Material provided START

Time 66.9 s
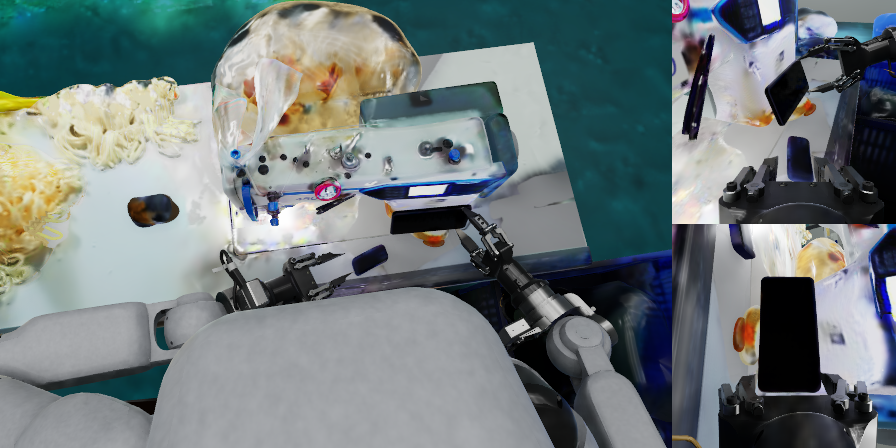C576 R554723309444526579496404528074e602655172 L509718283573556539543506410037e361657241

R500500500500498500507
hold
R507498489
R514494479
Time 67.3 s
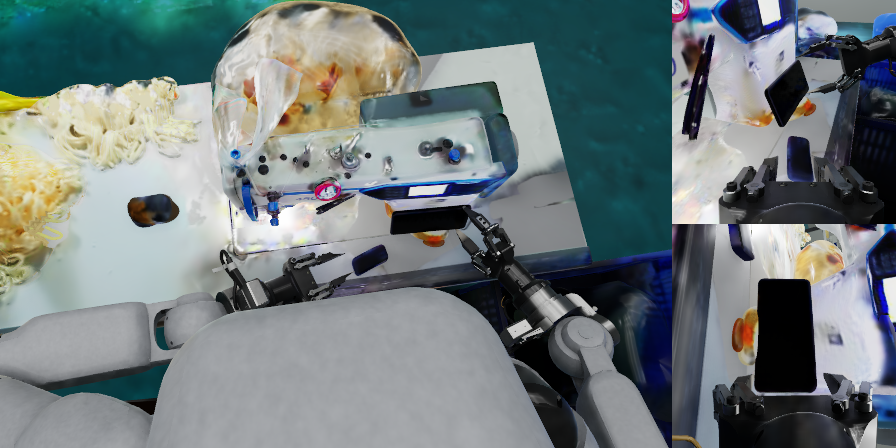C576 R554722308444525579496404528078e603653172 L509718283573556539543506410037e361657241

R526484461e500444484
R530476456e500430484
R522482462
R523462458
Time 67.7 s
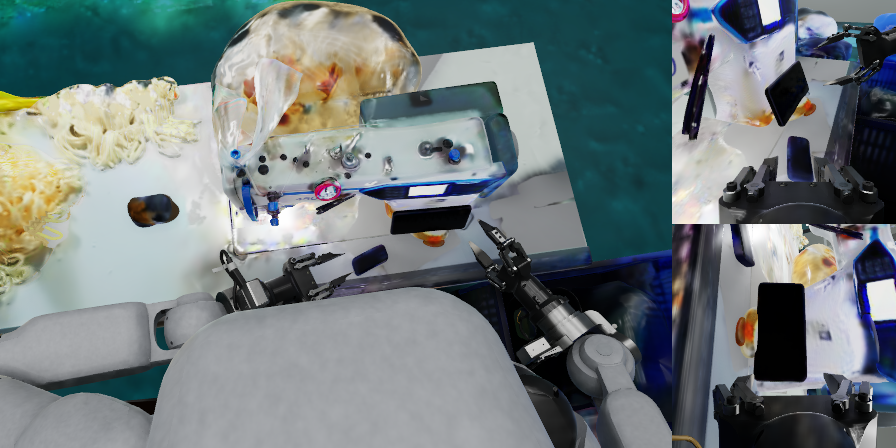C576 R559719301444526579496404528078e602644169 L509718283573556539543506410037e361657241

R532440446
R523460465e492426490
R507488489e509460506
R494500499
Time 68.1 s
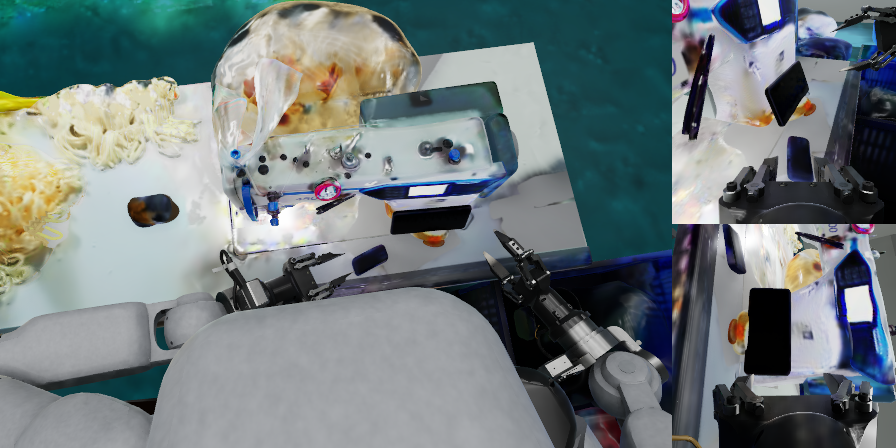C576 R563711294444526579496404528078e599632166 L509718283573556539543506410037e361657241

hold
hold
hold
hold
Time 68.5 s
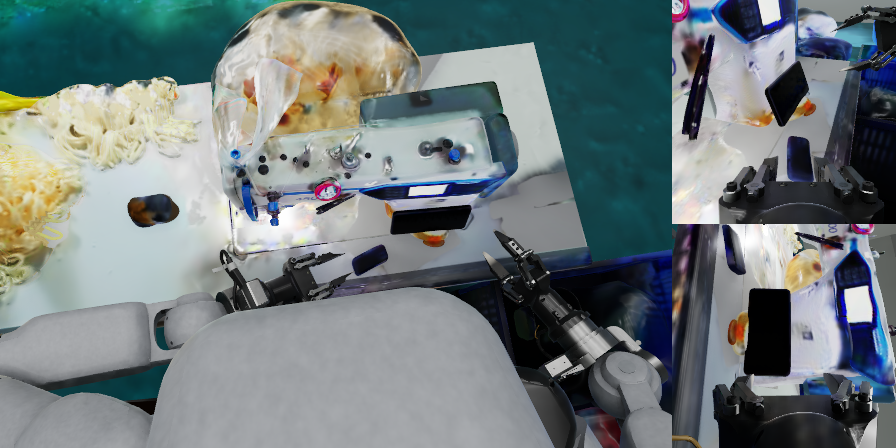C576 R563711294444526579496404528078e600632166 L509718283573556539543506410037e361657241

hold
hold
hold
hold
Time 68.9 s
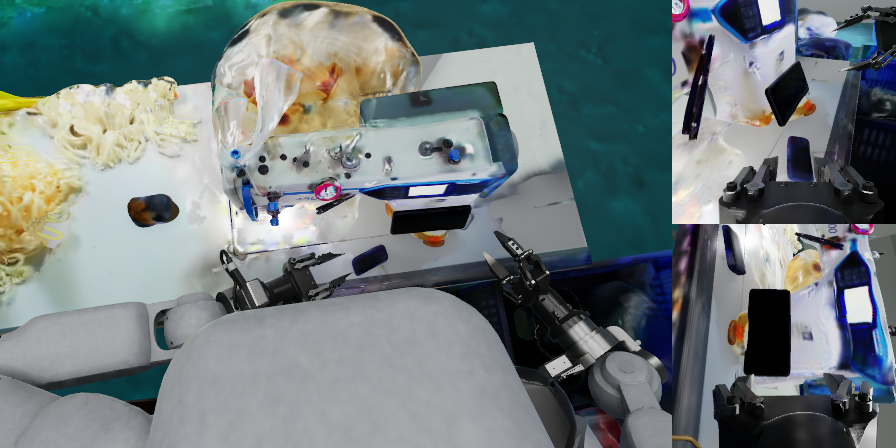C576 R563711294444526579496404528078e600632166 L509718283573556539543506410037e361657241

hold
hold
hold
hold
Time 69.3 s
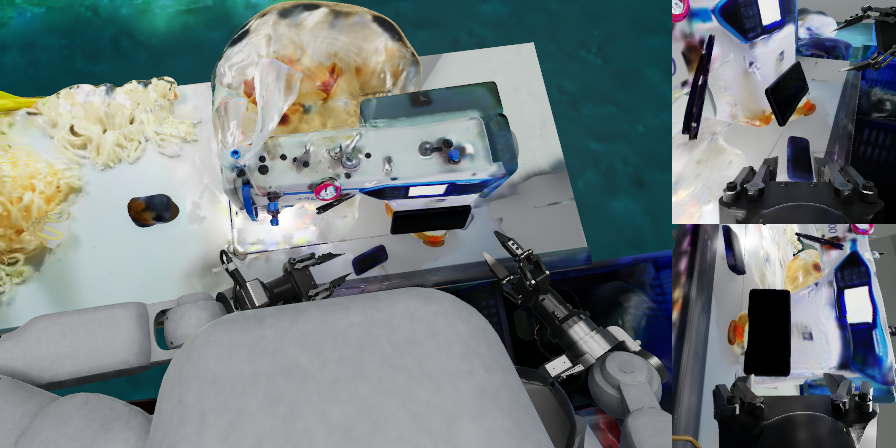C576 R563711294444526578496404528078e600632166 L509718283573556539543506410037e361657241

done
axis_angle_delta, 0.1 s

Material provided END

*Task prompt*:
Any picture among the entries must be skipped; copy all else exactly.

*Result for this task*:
Time 66.9 s
C576 R554723309444526579496404528074e602655172 L509718283573556539543506410037e361657241

R500500500500498500507
hold
R507498489
R514494479
Time 67.3 s
C576 R554722308444525579496404528078e603653172 L509718283573556539543506410037e361657241

R526484461e500444484
R530476456e500430484
R522482462
R523462458
Time 67.7 s
C576 R559719301444526579496404528078e602644169 L509718283573556539543506410037e361657241

R532440446
R523460465e492426490
R507488489e509460506
R494500499
Time 68.1 s
C576 R563711294444526579496404528078e599632166 L509718283573556539543506410037e361657241

hold
hold
hold
hold
Time 68.5 s
C576 R563711294444526579496404528078e600632166 L509718283573556539543506410037e361657241

hold
hold
hold
hold
Time 68.9 s
C576 R563711294444526579496404528078e600632166 L509718283573556539543506410037e361657241

hold
hold
hold
hold
Time 69.3 s
C576 R563711294444526578496404528078e600632166 L509718283573556539543506410037e361657241

done
axis_angle_delta, 0.1 s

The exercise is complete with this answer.